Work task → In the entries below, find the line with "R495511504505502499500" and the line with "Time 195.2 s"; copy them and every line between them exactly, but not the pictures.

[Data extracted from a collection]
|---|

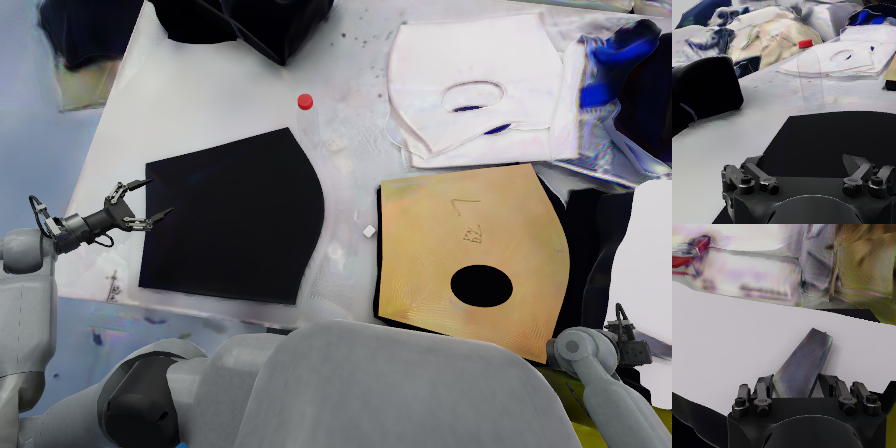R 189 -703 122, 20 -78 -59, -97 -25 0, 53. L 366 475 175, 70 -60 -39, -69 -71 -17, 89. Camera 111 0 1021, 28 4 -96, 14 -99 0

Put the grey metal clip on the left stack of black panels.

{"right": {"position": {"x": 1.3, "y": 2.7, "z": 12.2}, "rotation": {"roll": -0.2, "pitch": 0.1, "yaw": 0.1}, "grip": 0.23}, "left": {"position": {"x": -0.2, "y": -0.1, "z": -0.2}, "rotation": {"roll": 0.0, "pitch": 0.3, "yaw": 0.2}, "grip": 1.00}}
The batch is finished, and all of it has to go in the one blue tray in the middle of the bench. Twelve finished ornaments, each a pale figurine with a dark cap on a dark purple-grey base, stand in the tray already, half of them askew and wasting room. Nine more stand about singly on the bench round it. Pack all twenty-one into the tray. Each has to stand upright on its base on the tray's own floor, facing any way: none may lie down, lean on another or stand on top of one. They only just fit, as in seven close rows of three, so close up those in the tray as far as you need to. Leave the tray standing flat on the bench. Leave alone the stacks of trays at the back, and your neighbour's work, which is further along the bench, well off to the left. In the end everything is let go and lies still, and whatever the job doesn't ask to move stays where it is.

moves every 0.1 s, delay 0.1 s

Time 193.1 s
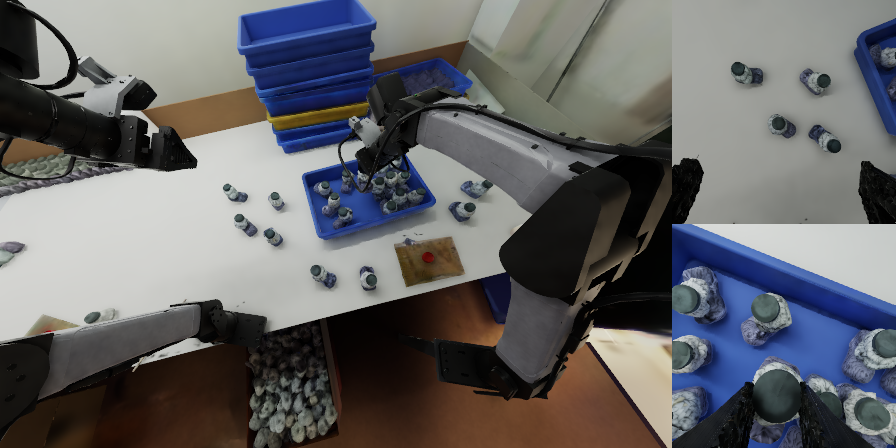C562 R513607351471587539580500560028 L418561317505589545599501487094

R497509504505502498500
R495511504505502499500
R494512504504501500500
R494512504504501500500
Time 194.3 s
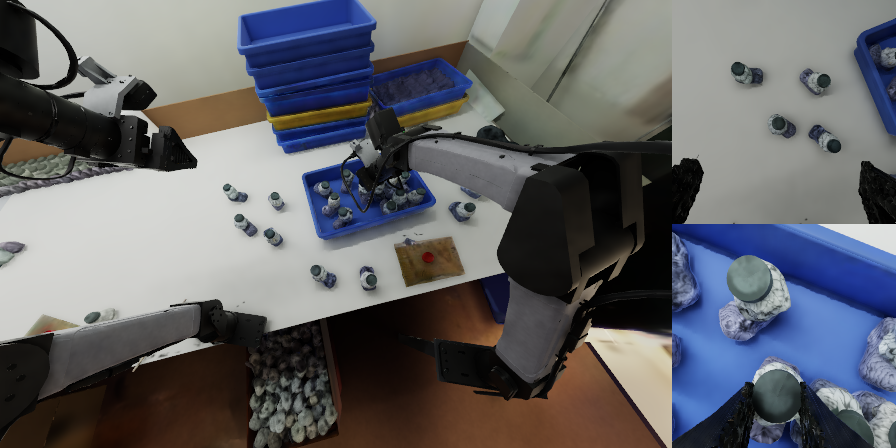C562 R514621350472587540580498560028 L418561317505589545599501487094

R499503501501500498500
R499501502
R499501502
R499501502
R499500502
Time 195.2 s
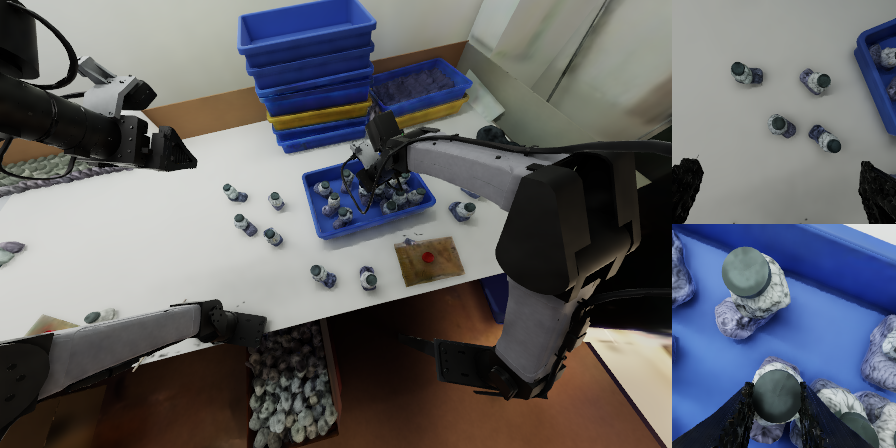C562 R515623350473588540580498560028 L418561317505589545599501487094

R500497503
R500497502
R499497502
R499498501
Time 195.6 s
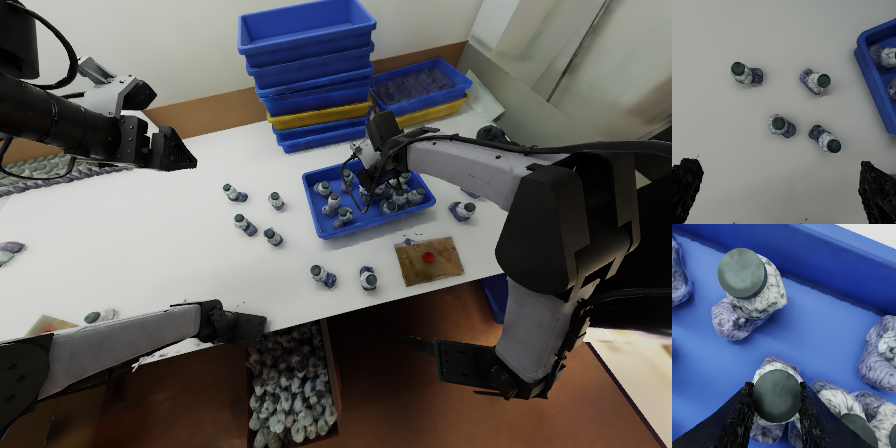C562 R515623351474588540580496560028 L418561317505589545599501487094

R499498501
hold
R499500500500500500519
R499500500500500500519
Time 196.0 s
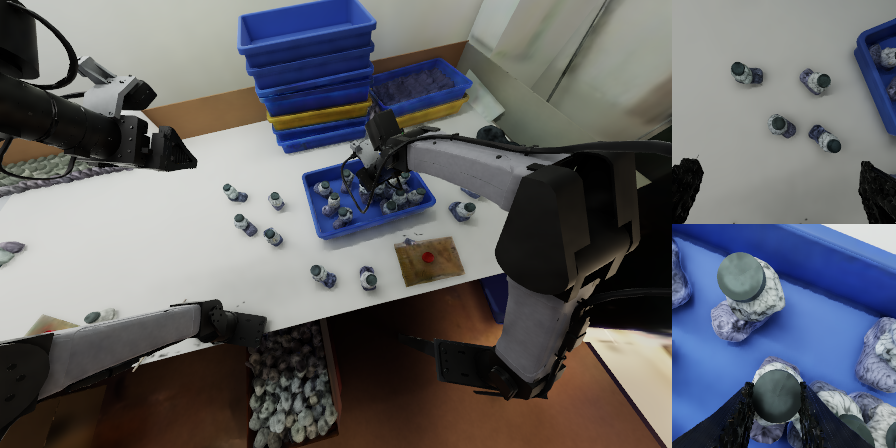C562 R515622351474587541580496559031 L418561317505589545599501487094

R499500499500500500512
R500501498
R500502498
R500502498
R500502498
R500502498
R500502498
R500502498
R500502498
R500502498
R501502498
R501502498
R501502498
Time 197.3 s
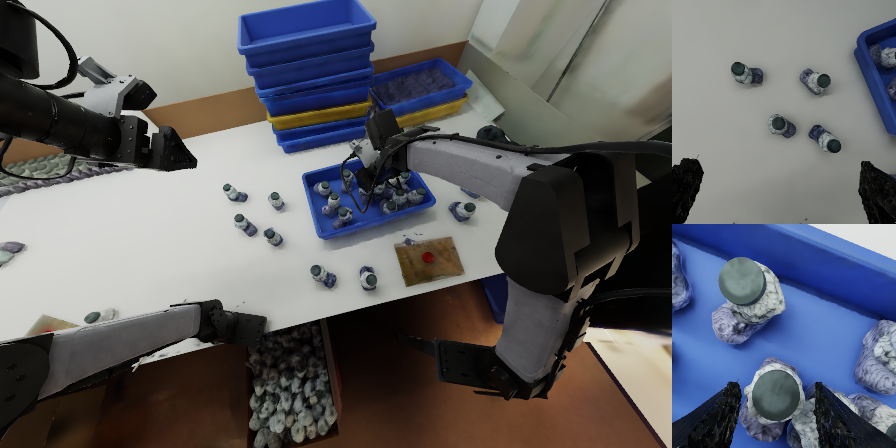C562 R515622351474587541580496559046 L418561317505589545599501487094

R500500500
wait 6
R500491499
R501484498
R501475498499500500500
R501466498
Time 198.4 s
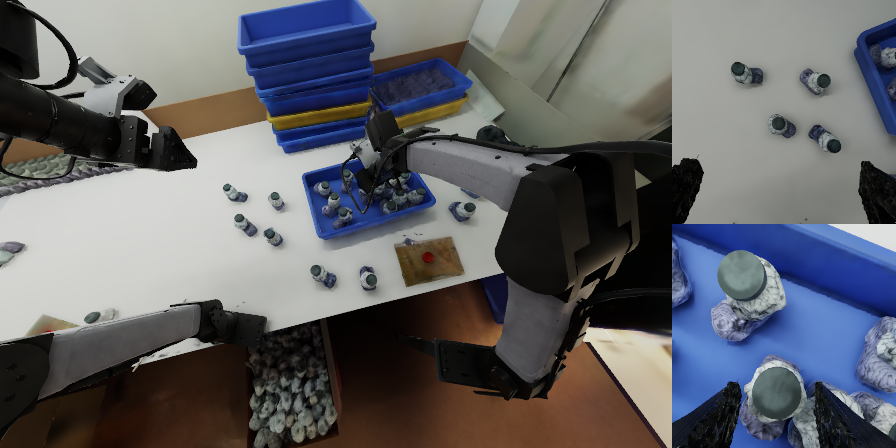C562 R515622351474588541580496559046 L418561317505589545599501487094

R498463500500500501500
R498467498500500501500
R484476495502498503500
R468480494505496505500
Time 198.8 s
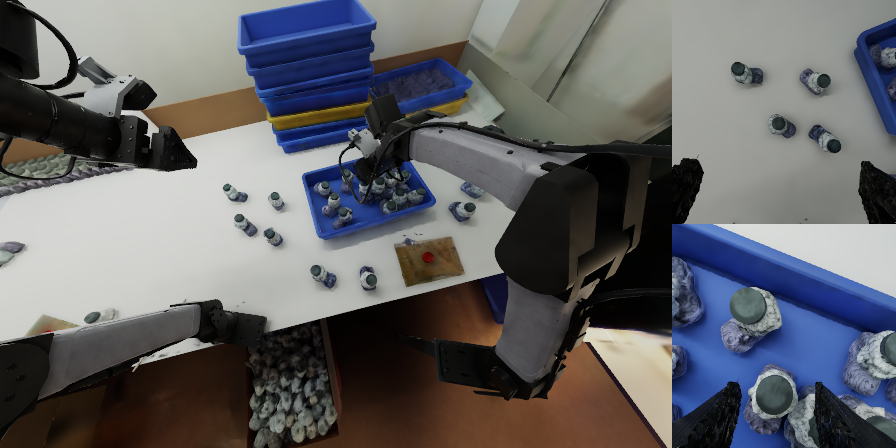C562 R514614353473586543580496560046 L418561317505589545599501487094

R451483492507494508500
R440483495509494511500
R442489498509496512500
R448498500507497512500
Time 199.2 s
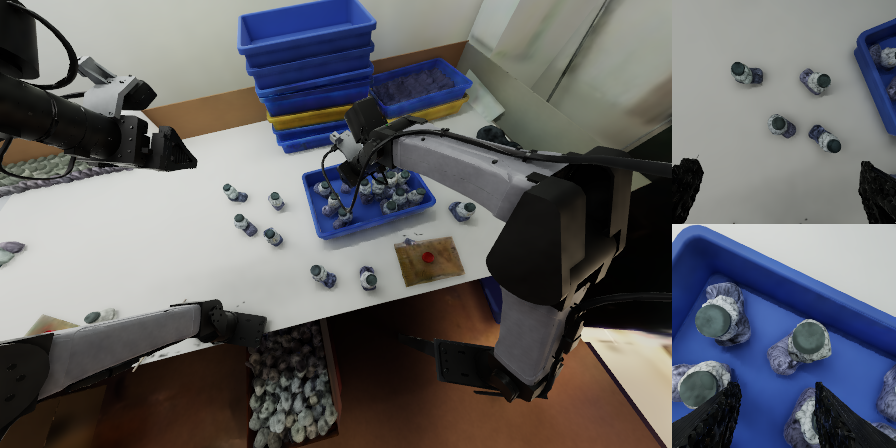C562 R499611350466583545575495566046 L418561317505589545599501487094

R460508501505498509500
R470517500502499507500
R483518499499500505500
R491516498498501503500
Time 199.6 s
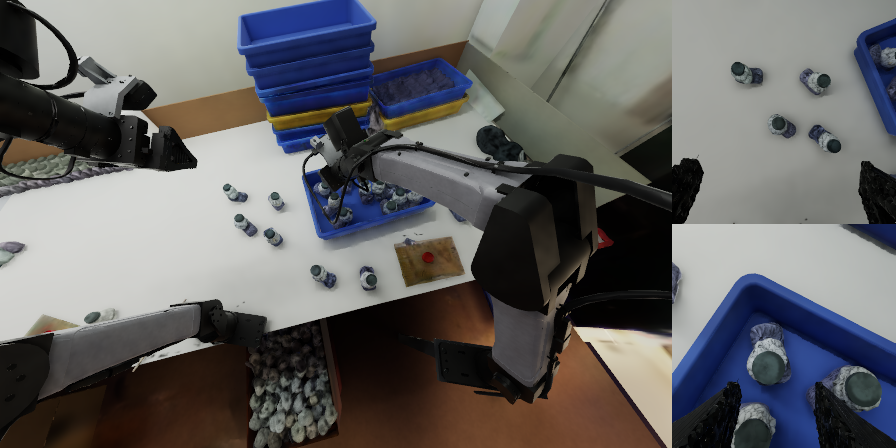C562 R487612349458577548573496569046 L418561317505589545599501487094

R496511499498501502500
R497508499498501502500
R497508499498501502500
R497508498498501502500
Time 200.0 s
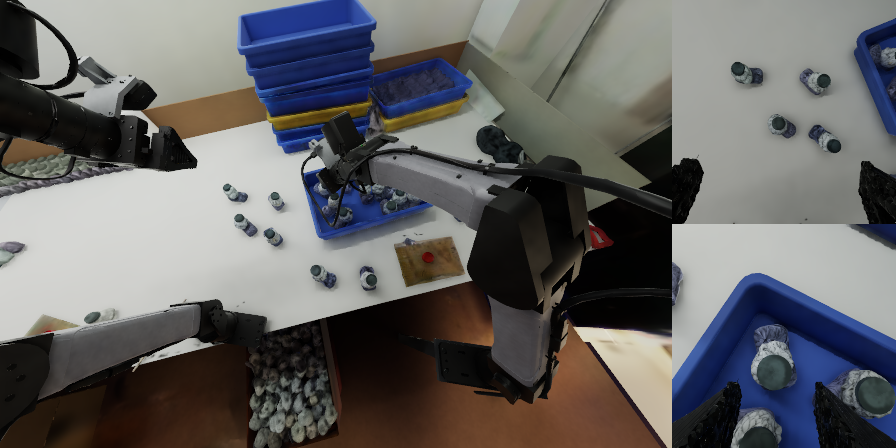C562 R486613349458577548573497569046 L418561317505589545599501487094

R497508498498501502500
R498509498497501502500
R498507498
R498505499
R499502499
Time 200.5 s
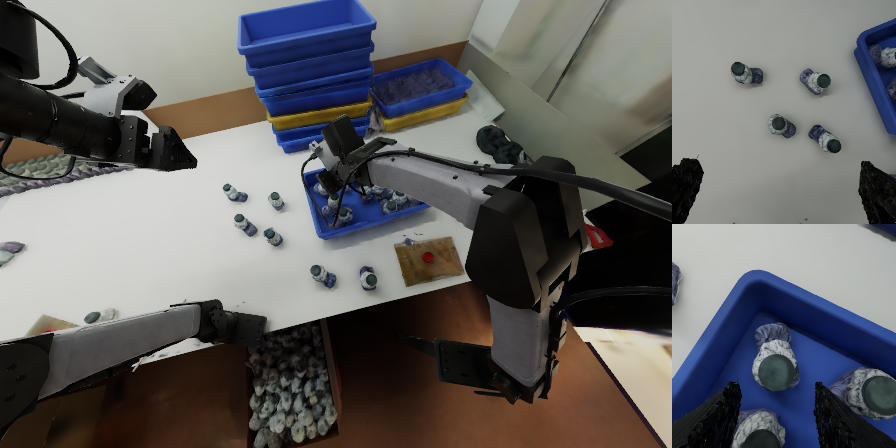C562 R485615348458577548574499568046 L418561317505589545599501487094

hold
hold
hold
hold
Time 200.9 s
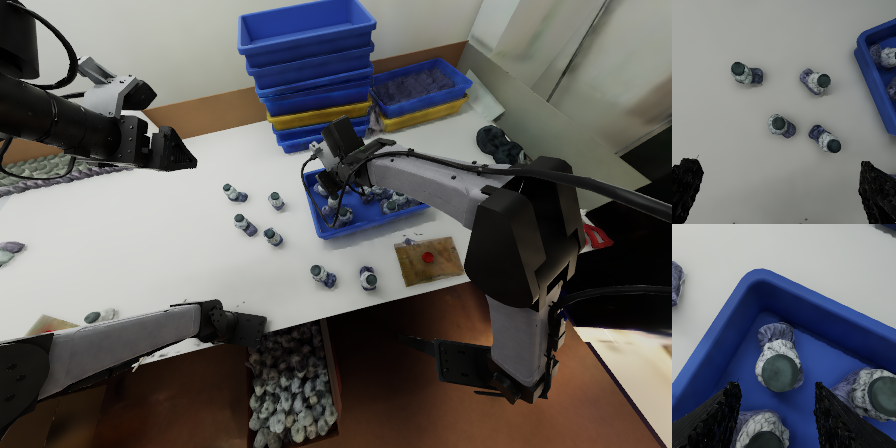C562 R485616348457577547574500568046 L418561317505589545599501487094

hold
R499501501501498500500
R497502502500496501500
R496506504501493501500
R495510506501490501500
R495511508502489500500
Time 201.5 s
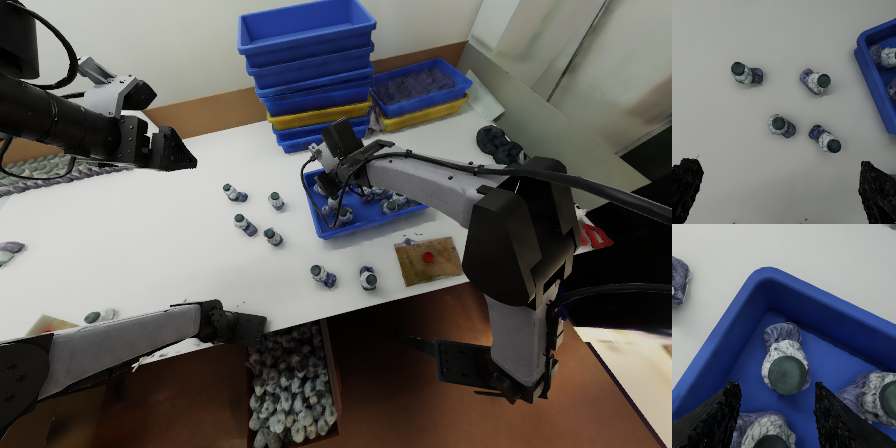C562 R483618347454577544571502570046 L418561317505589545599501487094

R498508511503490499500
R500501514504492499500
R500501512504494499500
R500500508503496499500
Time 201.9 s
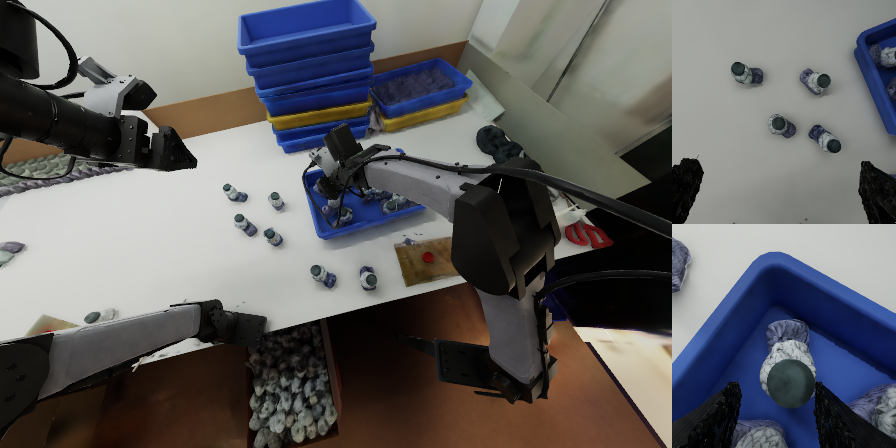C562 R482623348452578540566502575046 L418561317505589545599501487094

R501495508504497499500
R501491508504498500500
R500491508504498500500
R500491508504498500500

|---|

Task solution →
R495511504505502499500
R494512504504501500500
R494512504504501500500
Time 194.3 s
C562 R514621350472587540580498560028 L418561317505589545599501487094

R499503501501500498500
R499501502
R499501502
R499501502
R499500502
Time 195.2 s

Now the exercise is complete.